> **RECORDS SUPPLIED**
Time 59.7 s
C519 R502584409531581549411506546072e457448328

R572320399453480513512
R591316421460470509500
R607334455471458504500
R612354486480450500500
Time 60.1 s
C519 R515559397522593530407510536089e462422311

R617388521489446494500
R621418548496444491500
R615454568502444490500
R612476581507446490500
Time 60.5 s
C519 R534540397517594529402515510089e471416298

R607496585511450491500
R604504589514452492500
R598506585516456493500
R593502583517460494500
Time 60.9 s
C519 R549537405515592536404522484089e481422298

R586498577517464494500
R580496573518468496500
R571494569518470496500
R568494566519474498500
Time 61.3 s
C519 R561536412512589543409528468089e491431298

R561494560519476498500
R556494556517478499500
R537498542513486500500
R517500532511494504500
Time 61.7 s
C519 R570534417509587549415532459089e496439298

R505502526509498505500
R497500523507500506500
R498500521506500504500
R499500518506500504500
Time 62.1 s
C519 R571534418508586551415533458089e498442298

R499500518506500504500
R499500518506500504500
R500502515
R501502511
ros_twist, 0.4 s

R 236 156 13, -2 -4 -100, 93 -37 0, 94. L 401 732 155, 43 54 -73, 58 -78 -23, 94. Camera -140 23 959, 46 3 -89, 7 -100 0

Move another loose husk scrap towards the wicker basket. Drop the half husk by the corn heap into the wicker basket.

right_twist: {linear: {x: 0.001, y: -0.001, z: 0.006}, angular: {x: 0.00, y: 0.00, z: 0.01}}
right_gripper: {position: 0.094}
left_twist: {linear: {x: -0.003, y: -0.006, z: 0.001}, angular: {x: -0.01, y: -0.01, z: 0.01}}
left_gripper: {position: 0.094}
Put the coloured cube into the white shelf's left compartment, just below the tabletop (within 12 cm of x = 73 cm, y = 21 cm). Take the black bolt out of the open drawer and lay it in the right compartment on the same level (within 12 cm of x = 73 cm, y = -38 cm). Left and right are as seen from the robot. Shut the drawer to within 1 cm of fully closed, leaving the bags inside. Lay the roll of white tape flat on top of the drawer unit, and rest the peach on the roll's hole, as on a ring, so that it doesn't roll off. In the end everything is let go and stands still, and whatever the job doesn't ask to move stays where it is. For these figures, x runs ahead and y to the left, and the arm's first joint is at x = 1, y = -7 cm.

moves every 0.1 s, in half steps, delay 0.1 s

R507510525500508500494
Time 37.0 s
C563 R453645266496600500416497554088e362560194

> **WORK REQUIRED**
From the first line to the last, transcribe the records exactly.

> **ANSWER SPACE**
Time 59.7 s
C519 R502584409531581549411506546072e457448328

R572320399453480513512
R591316421460470509500
R607334455471458504500
R612354486480450500500
Time 60.1 s
C519 R515559397522593530407510536089e462422311

R617388521489446494500
R621418548496444491500
R615454568502444490500
R612476581507446490500
Time 60.5 s
C519 R534540397517594529402515510089e471416298

R607496585511450491500
R604504589514452492500
R598506585516456493500
R593502583517460494500
Time 60.9 s
C519 R549537405515592536404522484089e481422298

R586498577517464494500
R580496573518468496500
R571494569518470496500
R568494566519474498500
Time 61.3 s
C519 R561536412512589543409528468089e491431298

R561494560519476498500
R556494556517478499500
R537498542513486500500
R517500532511494504500
Time 61.7 s
C519 R570534417509587549415532459089e496439298

R505502526509498505500
R497500523507500506500
R498500521506500504500
R499500518506500504500
Time 62.1 s
C519 R571534418508586551415533458089e498442298

R499500518506500504500
R499500518506500504500
R500502515
R501502511
ros_twist, 0.4 s

R 236 156 13, -2 -4 -100, 93 -37 0, 94. L 401 732 155, 43 54 -73, 58 -78 -23, 94. Camera -140 23 959, 46 3 -89, 7 -100 0

Move another loose husk scrap towards the wicker basket. Drop the half husk by the corn heap into the wicker basket.

right_twist: {linear: {x: 0.001, y: -0.001, z: 0.006}, angular: {x: 0.00, y: 0.00, z: 0.01}}
right_gripper: {position: 0.094}
left_twist: {linear: {x: -0.003, y: -0.006, z: 0.001}, angular: {x: -0.01, y: -0.01, z: 0.01}}
left_gripper: {position: 0.094}
Put the coloured cube into the white shelf's left compartment, just below the tabletop (within 12 cm of x = 73 cm, y = 21 cm). Take the black bolt out of the open drawer and lay it in the right compartment on the same level (within 12 cm of x = 73 cm, y = -38 cm). Left and right are as seen from the robot. Shut the drawer to within 1 cm of fully closed, leaving the bags inside. Lay the roll of white tape flat on top of the drawer unit, and rest the peach on the roll's hole, as on a ring, so that it doesn't roll off. In the end everything is let go and stands still, and whatever the job doesn't ask to move stays where it is. For these figures, x runs ahead and y to the left, and the arm's first joint is at x = 1, y = -7 cm.

moves every 0.1 s, in half steps, delay 0.1 s

R507510525500508500494
Time 37.0 s
C563 R453645266496600500416497554088e362560194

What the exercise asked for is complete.